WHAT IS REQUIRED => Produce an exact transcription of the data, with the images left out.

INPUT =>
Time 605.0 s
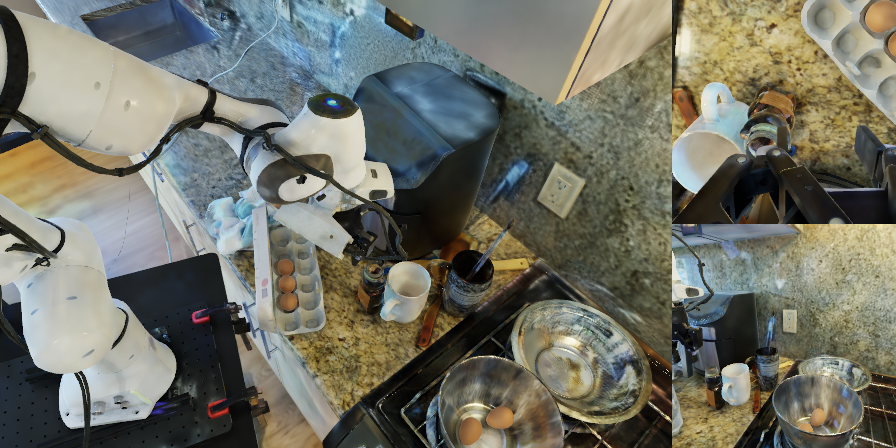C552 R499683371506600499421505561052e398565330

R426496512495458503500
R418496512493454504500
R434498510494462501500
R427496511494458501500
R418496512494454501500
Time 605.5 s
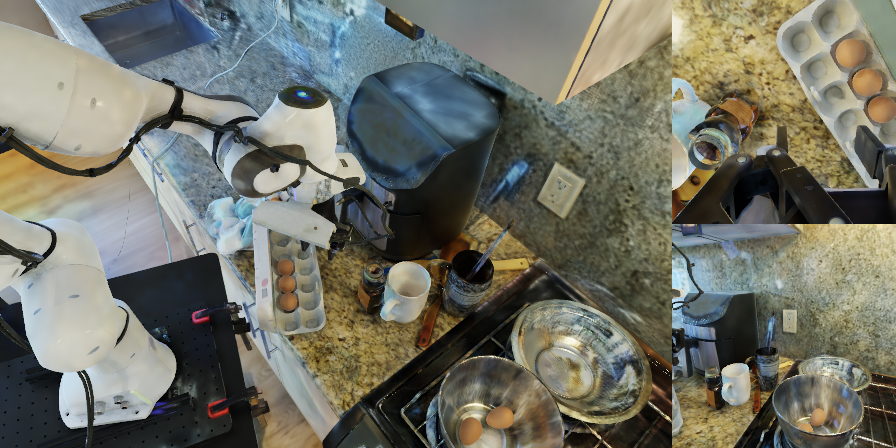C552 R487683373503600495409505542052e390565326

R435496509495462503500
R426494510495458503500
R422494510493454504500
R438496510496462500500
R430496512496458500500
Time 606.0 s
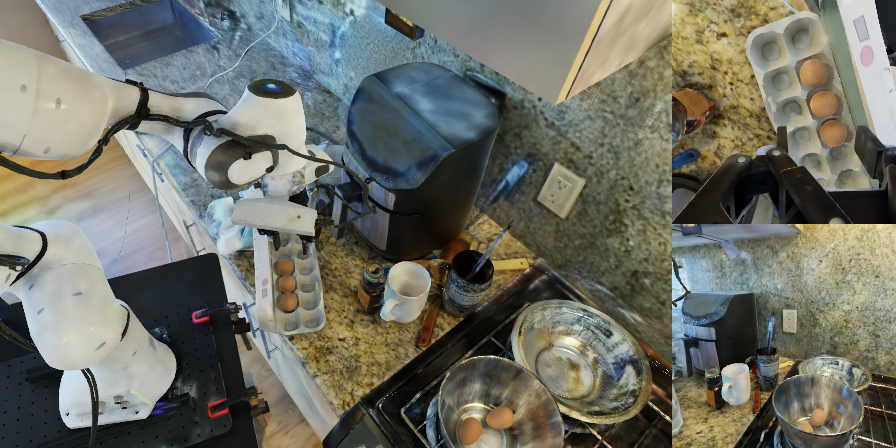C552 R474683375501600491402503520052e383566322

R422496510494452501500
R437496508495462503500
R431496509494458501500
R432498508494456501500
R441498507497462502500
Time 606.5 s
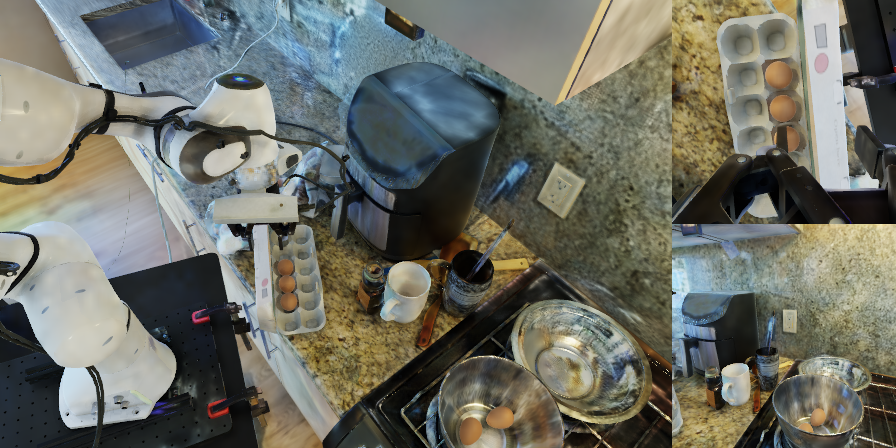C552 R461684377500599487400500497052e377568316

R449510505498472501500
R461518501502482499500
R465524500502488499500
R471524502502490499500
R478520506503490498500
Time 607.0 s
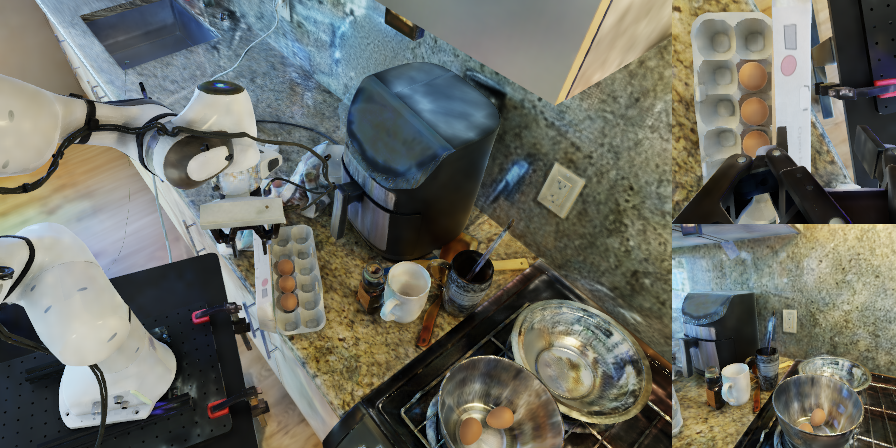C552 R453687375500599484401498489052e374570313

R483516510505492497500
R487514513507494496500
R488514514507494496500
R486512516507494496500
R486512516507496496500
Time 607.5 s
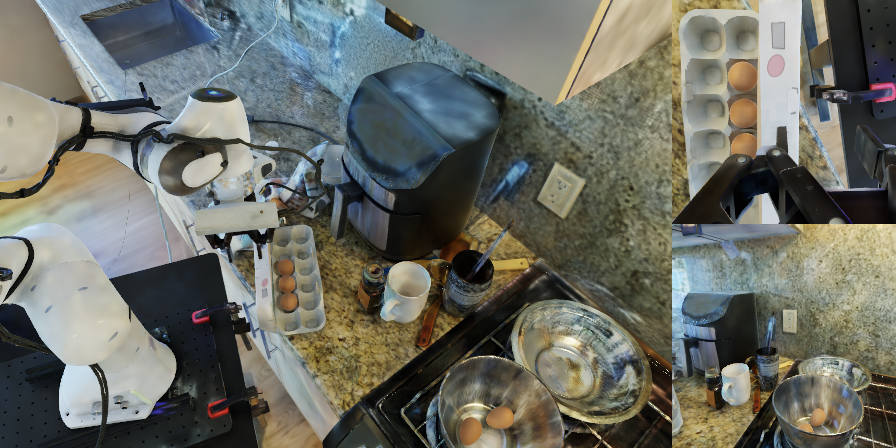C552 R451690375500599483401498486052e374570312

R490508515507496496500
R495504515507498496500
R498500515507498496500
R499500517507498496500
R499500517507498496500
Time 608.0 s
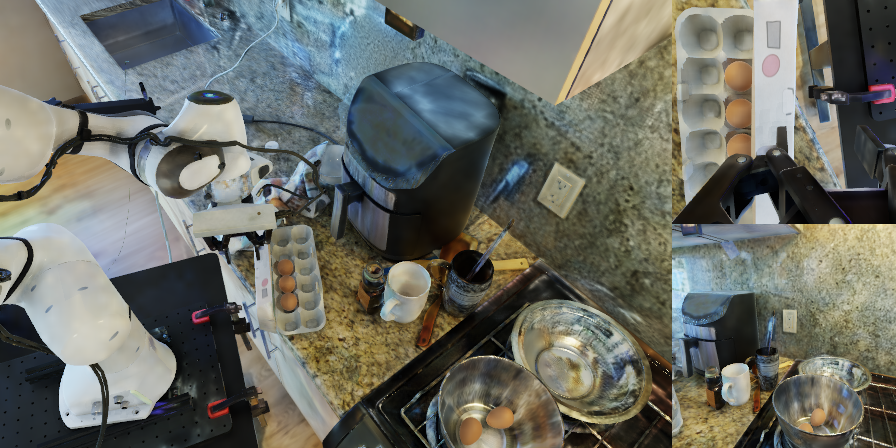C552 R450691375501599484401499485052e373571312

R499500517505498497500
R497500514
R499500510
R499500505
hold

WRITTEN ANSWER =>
Time 605.0 s
C552 R499683371506600499421505561052e398565330

R426496512495458503500
R418496512493454504500
R434498510494462501500
R427496511494458501500
R418496512494454501500
Time 605.5 s
C552 R487683373503600495409505542052e390565326

R435496509495462503500
R426494510495458503500
R422494510493454504500
R438496510496462500500
R430496512496458500500
Time 606.0 s
C552 R474683375501600491402503520052e383566322

R422496510494452501500
R437496508495462503500
R431496509494458501500
R432498508494456501500
R441498507497462502500
Time 606.5 s
C552 R461684377500599487400500497052e377568316

R449510505498472501500
R461518501502482499500
R465524500502488499500
R471524502502490499500
R478520506503490498500
Time 607.0 s
C552 R453687375500599484401498489052e374570313

R483516510505492497500
R487514513507494496500
R488514514507494496500
R486512516507494496500
R486512516507496496500
Time 607.5 s
C552 R451690375500599483401498486052e374570312

R490508515507496496500
R495504515507498496500
R498500515507498496500
R499500517507498496500
R499500517507498496500
Time 608.0 s
C552 R450691375501599484401499485052e373571312

R499500517505498497500
R497500514
R499500510
R499500505
hold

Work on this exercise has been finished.